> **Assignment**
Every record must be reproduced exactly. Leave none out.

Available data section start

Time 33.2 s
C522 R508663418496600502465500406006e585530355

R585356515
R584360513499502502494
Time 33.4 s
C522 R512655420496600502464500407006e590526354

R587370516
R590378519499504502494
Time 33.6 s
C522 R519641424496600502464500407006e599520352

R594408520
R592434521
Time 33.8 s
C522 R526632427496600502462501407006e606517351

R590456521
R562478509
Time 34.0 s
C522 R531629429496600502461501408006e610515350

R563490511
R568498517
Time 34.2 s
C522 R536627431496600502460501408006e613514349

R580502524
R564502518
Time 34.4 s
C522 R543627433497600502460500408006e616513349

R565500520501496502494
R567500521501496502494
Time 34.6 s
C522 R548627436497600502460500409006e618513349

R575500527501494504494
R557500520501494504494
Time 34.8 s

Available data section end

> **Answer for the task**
Time 33.2 s
C522 R508663418496600502465500406006e585530355

R585356515
R584360513499502502494
Time 33.4 s
C522 R512655420496600502464500407006e590526354

R587370516
R590378519499504502494
Time 33.6 s
C522 R519641424496600502464500407006e599520352

R594408520
R592434521
Time 33.8 s
C522 R526632427496600502462501407006e606517351

R590456521
R562478509
Time 34.0 s
C522 R531629429496600502461501408006e610515350

R563490511
R568498517
Time 34.2 s
C522 R536627431496600502460501408006e613514349

R580502524
R564502518
Time 34.4 s
C522 R543627433497600502460500408006e616513349

R565500520501496502494
R567500521501496502494
Time 34.6 s
C522 R548627436497600502460500409006e618513349

R575500527501494504494
R557500520501494504494
Time 34.8 s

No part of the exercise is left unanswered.